Kenneth Mukamal, who led the study published in Neurology, said: "Our results are consistent with the idea that severe headaches can be triggered by external factors. These findings tell us that the environment around us does affect our health and, in terms of headaches, may be impacting many, many people."
About 18 per cent of women and 6 per cent of men suffer from migraines, which are more common among the young than the old, and impose a huge drain on the economy from sickness absence. Migraines are known to be set off by triggers, including certain foods, alcohol, stress and hormones. But controversy has surrounded the supposed link with the weather. Dr Mukamal added that patients should try to identify the triggers that lead to their headaches.

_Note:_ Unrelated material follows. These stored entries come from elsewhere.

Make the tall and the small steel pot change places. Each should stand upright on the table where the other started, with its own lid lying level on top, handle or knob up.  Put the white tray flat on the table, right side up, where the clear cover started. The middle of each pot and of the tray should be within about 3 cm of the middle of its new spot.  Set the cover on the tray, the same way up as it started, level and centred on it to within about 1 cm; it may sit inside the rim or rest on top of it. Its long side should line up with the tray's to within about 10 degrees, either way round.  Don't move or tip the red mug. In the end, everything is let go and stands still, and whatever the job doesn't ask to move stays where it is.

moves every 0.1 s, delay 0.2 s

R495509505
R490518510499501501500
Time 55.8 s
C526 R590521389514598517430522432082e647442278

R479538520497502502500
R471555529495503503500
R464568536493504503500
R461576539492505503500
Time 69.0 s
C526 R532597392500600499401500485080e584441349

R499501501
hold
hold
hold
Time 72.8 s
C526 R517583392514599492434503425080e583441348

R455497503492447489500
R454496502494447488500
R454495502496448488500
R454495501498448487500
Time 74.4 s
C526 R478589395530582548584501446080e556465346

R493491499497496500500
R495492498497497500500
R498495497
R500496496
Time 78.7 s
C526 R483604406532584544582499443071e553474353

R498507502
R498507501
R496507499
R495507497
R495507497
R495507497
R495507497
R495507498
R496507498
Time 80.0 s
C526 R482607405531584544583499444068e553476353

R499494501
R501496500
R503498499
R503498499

Although weather-related triggers cannot be avoided, doctors might be able to prescribe drugs to prevent the effects.
Peter Goadsby, the director of the University of California, San Francisco's Headache Centre and a professor of neurology at the Institute of Neurology, in London, said: "An interesting study that confirms earlier research from Canada that barometric pressure change – and here, increased temperatures – can precipitate migraine. The challenge for clinical science is to link this seemingly odd trigger to the brain mechanisms involved in migraine."
Dr Andrew Dowson, the chairman of the medical advisory board of the British charity Migraine Action, said: "The study ... recognises three main problems: that the doctors did not diagnose as per the International Headache Society guidelines; that the temperature was not that personally experienced by the patient but rather a central reading for the geographical area; and that the timing of the onset of headache was not accurate (the time of hospital contact was recorded). In addition of course we must recognise that most people with headache do not attend casualty or even call a doctor but simply self medicate and rest.
"I am sure that migraineurs will be interested in these results, which will likely confirm personal observations more often than surprise."
This week, Friday is forecast to be the day with the sharpest temperature rise in the capital – to 14C – and could push more to reach for their medication.